Of all the artists Akinfeleye has worked with, he says his bond with Wizkid is the tightest. He has documented the Nigerian musician at festivals and arena tours, traveling throughout the US and Europe.

Wizkid brought Akinfeleye to London to shoot his breakout series at the O2 Arena in 2021, when an all-star line-up took to the stage in support of the headliner. “I will never forget it,” Akinfeleye said, “I remember each moment like it was yesterday.”

The body of work from those nights is one with great contrast. The sea of mobile phone spotlights that greet Wizkid like bioluminescent creatures is a world away from the intimate shots off-stage of Wiz and his tight inner circle. The photographer has the rapport and the eye to capture both sides of the man, who will largely be the focus of Akinfeleye’s upcoming photobook “Eagle Eye” (release date to be announced).

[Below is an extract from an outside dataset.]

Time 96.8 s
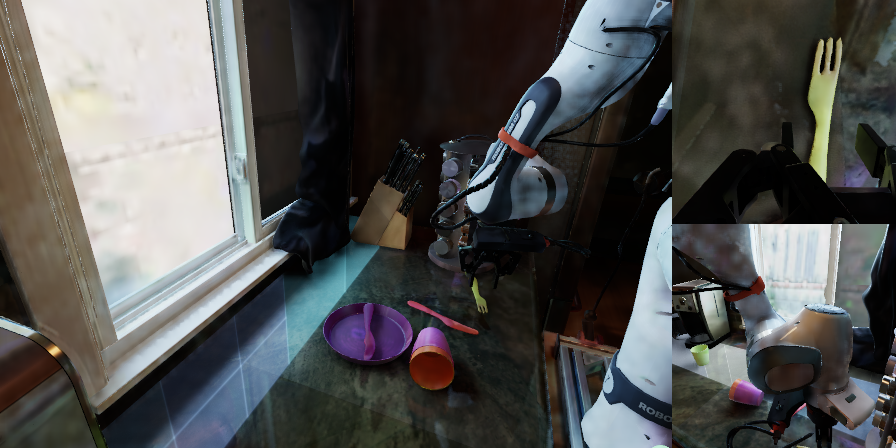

“Wiz is a very private person, you know,” he said, “(there’s) not a lot of people around him.” What they have goes beyond photographer and subject, he added. “It is definitely a relationship in itself. And that bond translates into my work because it makes it easier. He’ll feel comfortable when I bring out a camera. He won’t feel under pressure, he’ll feel like it’s a regular thing.”

Getting to that point takes time, Akinfeleye said. One thing he’s had in his favor is his shared heritage with many of the artists he’s documented. “It has been amazing just sharing personal spaces with these artists, getting to know them, sharing laughs, just talking more about the culture, talking more about our visions, our country,” he said.

“Nigerian music – African music – is there to make people feel good no matter what,” he added. “That energy is so normal to us: having joy from nothing. That’s a joy I want the world to see … I want my imagery to convey that feeling.”

That same infectious good time is why he believes the genre is music for our times. “The world needs love. The world needs to feel good,” Akinfeleye argues, and that need isn’t disappearing any time soon.

“Seeing where Afrobeats has come to now, it’s been an amazing journey,” he reflected, and “it’s only going to get bigger.”

“Afrobeats to the world is all I can say.”